While the other characters in this group of friends act fine enough, there is one girl who's so far gone, she thinks it's normal to skip school just to play video games. Or to advocate for the murder of anyone who doesn't play games every second of the day and has a normal, healthy life.
These could be traits of an obsessed RPG-er with social and mental issues, but I don't even consider her to be a good portrayal or parody of that type of gamer. She is relatively attractive and far from good at the game she's playing; she plays it like, what she'd call, a normie. With other words, someone who doesn't know what they're doing and are more concerned with dressing up their avatar nicely. It doesn't make sense.

I stopped watching, because I just couldn't take all the "treat her well, she doesn't have many friends" and "she knows she can be dumb sometimes.."-babble throughout the series. This Ako girl is an unpleasant drama queen, and I would've completely ignored it if the series didn't try to convince me she's a misunderstood sweetheart.
I don't even understand what the relationship between her and the guy is supposed to be. He doesn't want to date her in real life, because he once had his heart broken by a girl player he confessed to, who claimed to be an adult man, but what does that have to do with this very real human girl standing before him? Is it just the idea he doesn't want to mix up gaming relationships with real life relationships? What is the logic in that? These kids go to the same school, good luck ignoring each other and then acting buddies behind a computer screen. That's not messed up at all. And the anime proved that not to work.
And then there's the thing that he already confessed to someone to like Ako, which is something I understand even less. He doesn't treat her according to this fact at all. Never mind he doesn't tell Ako this or accepts the relationship this girl eagerly wants, just who in their right mind would even fall for this mess? She's a deranged halfblood-yandere, and everybody keeps catering to her.

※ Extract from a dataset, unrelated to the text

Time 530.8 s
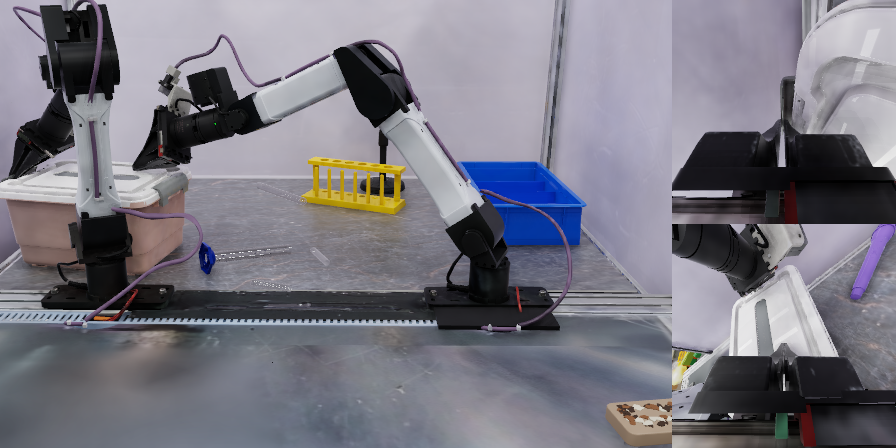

We'd have a stronger story if the majority played off in this game world and we wouldn't know whether Ako was a real girl or not till the very end of the series. Have the main guy meet a mousy, acne-ridden girl, and conclude he still loves her, since they've spent episodes building up a relationship online.
It's easy to fall for someone who's pretty, and in addition, to excuse their stupid faux-cutesy behaviour and dub it a "misunderstanding".

Who knows, maybe the show comes around after episode 5, but I lost interest.